4.14 INSURANCE POLICIES
All insurance policies to which the Target or any of the Subsidiaries is
party or which otherwise provides coverage to the Target, or any
Subsidiary, or their directors or officers, or employees:
(a) are valid and in force;
(b) taken together, provide and have in the past provided insurance
coverage for the Target and the Subsidiaries for risks normally
insured against in similar businesses.
4.15 EMPLOYMENT AND PENSIONS MATTERS
(a) There are no unusual benefits for the Key Employees except for
those Disclosed.
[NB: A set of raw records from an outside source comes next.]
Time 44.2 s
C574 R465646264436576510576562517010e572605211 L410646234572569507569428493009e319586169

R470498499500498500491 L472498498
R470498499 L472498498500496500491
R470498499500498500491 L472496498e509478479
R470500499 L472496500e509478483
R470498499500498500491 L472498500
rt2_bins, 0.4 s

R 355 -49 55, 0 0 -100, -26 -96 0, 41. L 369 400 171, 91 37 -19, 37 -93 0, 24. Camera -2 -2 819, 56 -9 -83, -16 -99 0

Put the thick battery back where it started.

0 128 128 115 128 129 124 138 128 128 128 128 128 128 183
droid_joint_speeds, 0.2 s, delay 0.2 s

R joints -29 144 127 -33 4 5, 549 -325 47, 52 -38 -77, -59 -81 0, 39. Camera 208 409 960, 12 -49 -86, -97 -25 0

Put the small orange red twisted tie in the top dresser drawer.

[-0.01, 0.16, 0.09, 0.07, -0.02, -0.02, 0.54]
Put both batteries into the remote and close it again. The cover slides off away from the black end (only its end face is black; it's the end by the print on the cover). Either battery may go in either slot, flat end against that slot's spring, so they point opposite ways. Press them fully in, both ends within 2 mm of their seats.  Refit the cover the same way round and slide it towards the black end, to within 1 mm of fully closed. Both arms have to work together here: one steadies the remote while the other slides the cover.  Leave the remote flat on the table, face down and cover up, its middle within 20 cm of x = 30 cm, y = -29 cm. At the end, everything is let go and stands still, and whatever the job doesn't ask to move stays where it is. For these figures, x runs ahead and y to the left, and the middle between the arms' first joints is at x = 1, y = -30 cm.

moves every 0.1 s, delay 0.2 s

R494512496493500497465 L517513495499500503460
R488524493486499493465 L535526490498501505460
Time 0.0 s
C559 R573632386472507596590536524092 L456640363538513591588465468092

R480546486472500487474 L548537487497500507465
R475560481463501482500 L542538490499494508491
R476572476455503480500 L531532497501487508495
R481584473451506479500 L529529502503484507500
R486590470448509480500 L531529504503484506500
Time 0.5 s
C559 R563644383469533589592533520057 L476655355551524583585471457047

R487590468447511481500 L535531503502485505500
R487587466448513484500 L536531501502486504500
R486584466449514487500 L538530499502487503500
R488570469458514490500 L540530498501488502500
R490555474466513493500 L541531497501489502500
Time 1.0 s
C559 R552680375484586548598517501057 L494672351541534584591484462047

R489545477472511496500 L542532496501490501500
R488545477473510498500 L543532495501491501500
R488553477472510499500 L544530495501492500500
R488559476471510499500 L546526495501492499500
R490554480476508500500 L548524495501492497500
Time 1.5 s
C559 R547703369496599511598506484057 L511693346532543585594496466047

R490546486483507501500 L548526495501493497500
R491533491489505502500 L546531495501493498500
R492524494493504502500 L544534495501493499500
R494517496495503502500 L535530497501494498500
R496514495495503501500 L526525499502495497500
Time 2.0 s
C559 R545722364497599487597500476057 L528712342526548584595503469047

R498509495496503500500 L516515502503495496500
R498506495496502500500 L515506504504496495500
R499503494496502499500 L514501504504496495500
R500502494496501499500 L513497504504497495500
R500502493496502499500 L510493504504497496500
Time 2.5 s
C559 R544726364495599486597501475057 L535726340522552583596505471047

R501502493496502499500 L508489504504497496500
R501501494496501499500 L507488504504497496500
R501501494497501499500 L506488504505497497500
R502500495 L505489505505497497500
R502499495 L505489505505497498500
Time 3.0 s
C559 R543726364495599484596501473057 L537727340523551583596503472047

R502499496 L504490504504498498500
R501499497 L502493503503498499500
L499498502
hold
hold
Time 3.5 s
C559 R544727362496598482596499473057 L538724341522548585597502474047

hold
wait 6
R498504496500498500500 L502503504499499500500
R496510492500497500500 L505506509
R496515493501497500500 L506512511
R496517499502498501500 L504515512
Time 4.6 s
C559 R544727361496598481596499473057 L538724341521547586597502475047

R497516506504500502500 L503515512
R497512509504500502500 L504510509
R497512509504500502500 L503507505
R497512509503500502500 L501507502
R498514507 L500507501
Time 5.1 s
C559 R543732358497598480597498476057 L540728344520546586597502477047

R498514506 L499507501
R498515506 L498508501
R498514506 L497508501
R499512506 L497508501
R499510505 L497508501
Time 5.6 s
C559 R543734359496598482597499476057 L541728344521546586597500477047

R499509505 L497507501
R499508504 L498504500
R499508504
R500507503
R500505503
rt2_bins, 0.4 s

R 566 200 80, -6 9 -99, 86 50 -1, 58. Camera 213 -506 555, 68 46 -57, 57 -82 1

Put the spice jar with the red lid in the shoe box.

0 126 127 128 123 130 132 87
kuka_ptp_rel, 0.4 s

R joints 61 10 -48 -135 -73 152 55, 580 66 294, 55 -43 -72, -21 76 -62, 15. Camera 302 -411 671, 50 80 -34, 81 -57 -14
Except as Disclosed employment of none of the Key
Employees shall terminate prior to 31 December 2005 under the terms
of their employment agreements and none of the Key Employees have
given notice of termination and to the Seller's Knowledge none of
the Key Employees intend to give such notice due to the
transactions contemplated in this Agreement. There is no
remuneration payable to any of the Key Employees by the Target or
any Subsidiary as a result of the transaction contemplated herein.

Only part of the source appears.